Department of Clinical Neuroscience, Institute of Psychiatry, King's College London, London, United Kingdom.
Brain Stimul. 2012 Oct;5(4):594-8. doi: 10.1016/j.brs.2011.10.002. Epub 2011 Oct 30.
Refractory status epilepticus (RSE) is associated with high mortality. We report a potential treatment alternative.
Deep brain stimulation (DBS) of the centromedian thalamic nuclei (CMN) can be effective in the treatment of RSE.
Report of the evolution of RSE after DBS of the CMN in a 27-year-old man.
In the course of an encephalopathy of unknown origin, and after a cardiac arrest, the patient developed RSE with myoclonic jerks and generalized tonic-clonic seizures. The EEG showed continuous generalized periodic epileptiform discharges (GPEDS). Five weeks after RSE onset, bilateral DBS of the CMN was started. This treatment was immediately followed by disappearance of tonic-clonic seizures and GPEDS, suggesting a resolution of RSE. The patient continued having multifocal myoclonic jerks, probably subcortical in origin, which resolved after 4 weeks. The patient remained clinically stable for 2 months in a persistent vegetative state.
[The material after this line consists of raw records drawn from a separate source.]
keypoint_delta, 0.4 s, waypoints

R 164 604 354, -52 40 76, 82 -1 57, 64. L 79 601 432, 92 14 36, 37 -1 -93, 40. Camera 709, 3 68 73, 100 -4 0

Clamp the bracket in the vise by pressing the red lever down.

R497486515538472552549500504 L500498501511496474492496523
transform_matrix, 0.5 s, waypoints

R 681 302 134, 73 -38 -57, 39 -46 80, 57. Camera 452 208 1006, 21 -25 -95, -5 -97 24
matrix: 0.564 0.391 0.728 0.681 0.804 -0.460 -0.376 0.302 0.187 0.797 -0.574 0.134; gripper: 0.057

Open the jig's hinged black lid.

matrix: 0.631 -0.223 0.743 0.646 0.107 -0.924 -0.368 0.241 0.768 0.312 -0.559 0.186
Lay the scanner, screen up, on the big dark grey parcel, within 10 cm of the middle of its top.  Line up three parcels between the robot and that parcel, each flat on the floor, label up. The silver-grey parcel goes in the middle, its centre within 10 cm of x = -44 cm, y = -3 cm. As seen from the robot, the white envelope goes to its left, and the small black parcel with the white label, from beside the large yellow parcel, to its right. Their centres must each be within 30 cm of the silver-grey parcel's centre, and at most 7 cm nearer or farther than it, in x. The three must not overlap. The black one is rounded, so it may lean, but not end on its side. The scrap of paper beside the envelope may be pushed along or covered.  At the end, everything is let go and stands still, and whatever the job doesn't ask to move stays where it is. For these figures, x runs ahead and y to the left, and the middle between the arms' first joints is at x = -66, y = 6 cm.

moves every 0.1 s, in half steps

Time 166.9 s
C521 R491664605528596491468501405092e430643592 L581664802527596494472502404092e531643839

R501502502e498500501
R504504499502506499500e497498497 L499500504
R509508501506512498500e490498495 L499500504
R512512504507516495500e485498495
The remission of RSE, the abolition of GPEDS, and the patient survival suggest that DBS of the CMN may be efficacious in the treatment of refractory, generalized status epilepticus.
难治性癫痫持续状态(RSE)与高死亡率相关。我们报告一种潜在的治疗选择。
丘脑中央中核(CMN)深部脑刺激(DBS)可能对 RSE 的治疗有效。
报告一名 27 岁男性 CMN-DBS 治疗 RSE 的演变过程。
在不明原因的脑病过程中,患者发生了 RSE,伴有肌阵挛性抽搐和全身性强直阵挛性发作。EEG 显示持续的全身性周期性癫痫样放电(GPEDS)。在 RSE 发病 5 周后,开始双侧 CMN-DBS。该治疗立即导致强直阵挛性发作和 GPEDS 消失,提示 RSE 缓解。患者持续存在多灶性肌阵挛性抽搐,可能起源于皮质下,4 周后缓解。患者在持续植物状态下保持 2 个月的临床稳定。
RSE 的缓解、GPEDS 的消除和患者的存活表明,CMN-DBS 可能对难治性全身性癫痫持续状态的治疗有效。